С тех пор в её жизни было достаточно много мужчин – и моложе Вадима Евгеньевича, и красивее, и, чего уж греха таить, сексапильнее и мощнее, но к Вадиму Евгеньевичу она и по сей день сохранила такую благодарную нежность, которой не удостоился ни один мужик, когда-либо переспавший с Таней.
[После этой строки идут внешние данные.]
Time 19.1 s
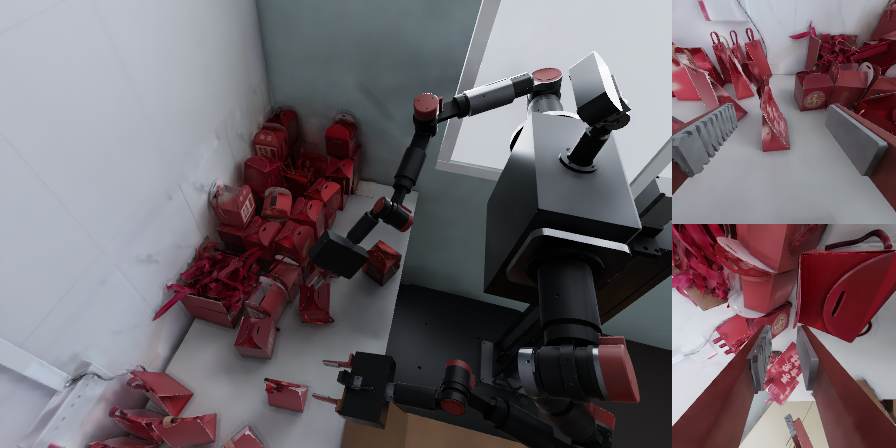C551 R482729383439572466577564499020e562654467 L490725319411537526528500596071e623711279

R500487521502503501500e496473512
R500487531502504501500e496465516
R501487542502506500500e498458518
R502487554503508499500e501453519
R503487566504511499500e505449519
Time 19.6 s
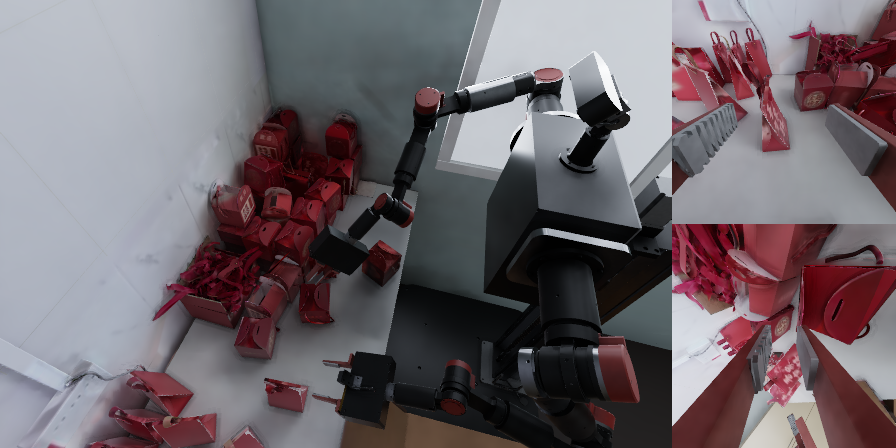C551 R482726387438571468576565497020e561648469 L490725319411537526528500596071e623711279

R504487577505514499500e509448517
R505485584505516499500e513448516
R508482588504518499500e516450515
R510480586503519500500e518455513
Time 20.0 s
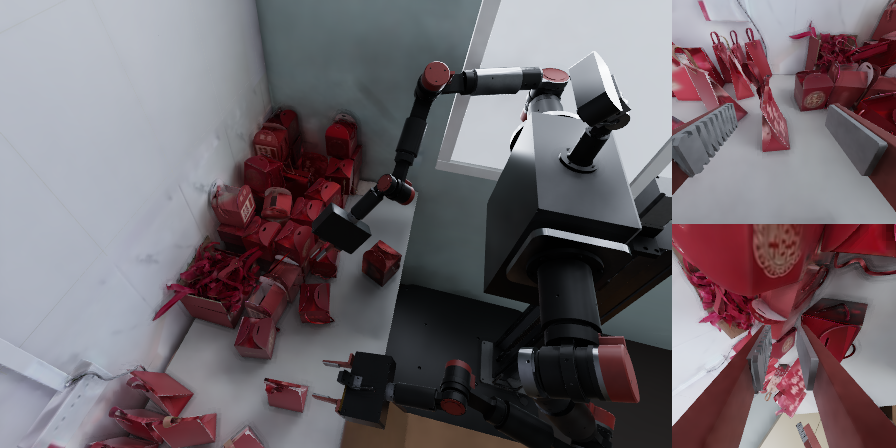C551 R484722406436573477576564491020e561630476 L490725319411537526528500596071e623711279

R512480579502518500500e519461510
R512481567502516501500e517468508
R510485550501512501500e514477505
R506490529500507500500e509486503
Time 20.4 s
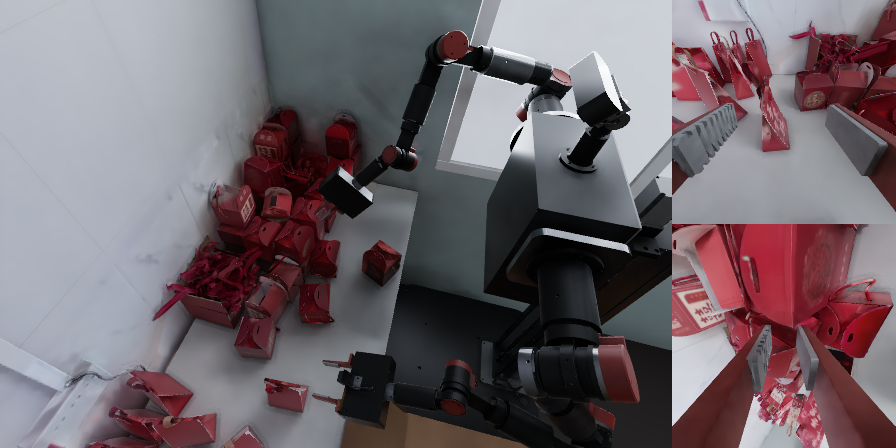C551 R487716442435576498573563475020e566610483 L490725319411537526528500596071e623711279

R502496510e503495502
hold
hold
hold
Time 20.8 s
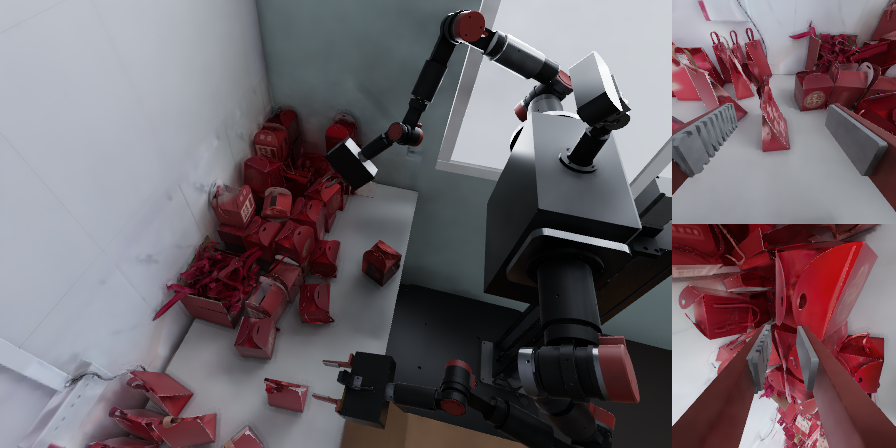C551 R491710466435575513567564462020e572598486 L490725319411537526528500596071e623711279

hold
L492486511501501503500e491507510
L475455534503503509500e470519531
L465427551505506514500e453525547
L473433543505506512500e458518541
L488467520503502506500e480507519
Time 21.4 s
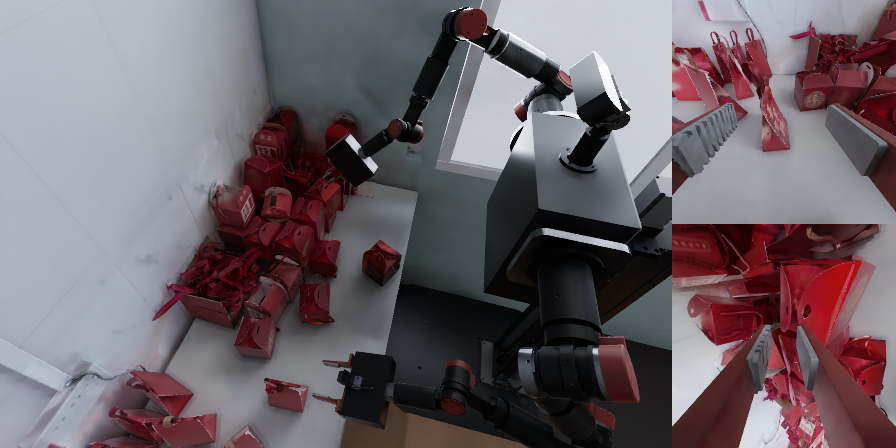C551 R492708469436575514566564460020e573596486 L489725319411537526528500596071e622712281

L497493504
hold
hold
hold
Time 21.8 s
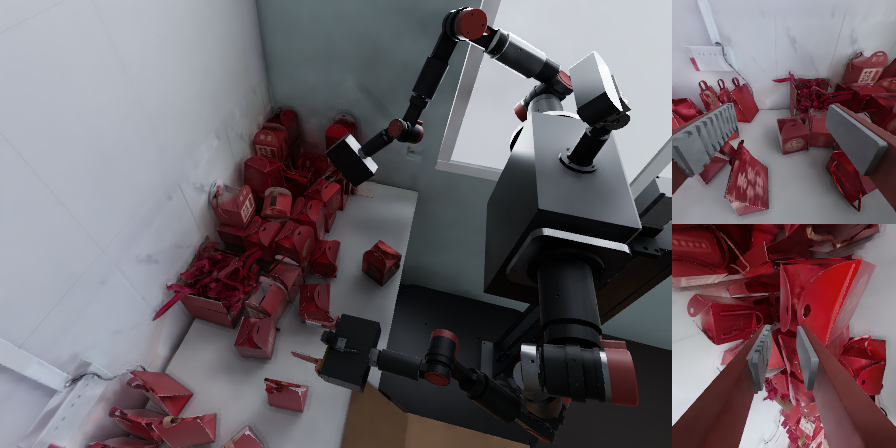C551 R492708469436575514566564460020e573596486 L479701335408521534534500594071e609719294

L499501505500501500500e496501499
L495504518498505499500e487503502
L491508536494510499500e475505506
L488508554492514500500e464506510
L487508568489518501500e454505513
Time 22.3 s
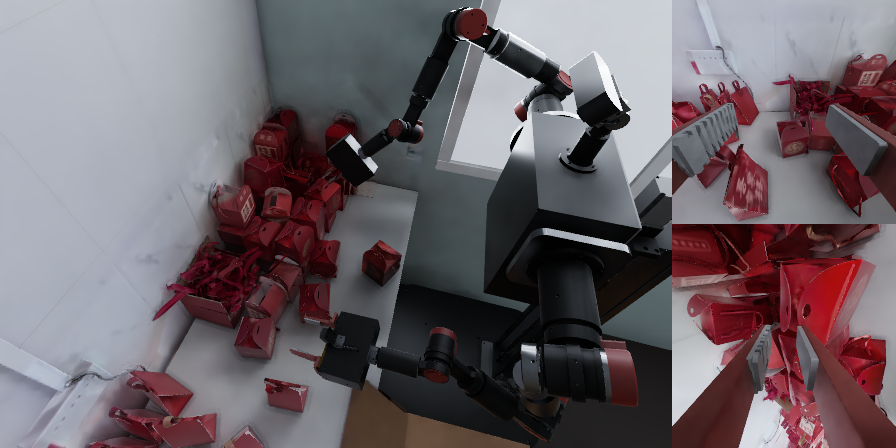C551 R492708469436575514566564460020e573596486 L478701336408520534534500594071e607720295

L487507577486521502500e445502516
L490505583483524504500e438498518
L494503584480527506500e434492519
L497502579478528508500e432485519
В Германии Таня появилась два с половиной года тому назад и получила всё, что положено получить немке, приехавшей на свою историческую родину. Единственное, на что Баварское правительство не обратило ни малейшего внимания – это на её диплом с отличием. Правда, на основании этого же русского врачебного диплома и документа об окончании ординатуры по кафедре нейрохирургии правительство Баварии предоставило ей бесплатную возможность год проучиться на курсах немецких медицинских сестёр и поступить на работу в одну из клиник Мюнхена почти по специальности – в отделение нейрохирургии. Где и лежал теперь мой Водила…
Я рассказываю про Таню Кох так подробно потому, что она – третий Одинокий Человек в моей жизни. А Одинокому Человеку всегда необходимо перед кем-то выговориться. Поэтому мы, Коты, Одиноким просто необходимы! Зачастую Одинокого Человека переполняет то, чего другому Человеку не всегда скажешь. А Коту можно…
Тут наблюдается забавное раздвоение в сознании Людей: они убеждены, что Кот их не понимает, но тем не менее поверяют ему все свои «боли, беды и обиды» (выражение Шуры Плоткина) как единственному живому существу, находящемуся в непосредственной близости.
Кроме всего, Люди уверены, что даже их постыдные признания и откровения, не всегда отдающие благородством и чистоплотностью, никогда и никому Котом пересказаны не будут. И в этом они абсолютно правы. Ну а в том, что Коты чего-то не понимают – Люди издавна и глубоко заблуждаются.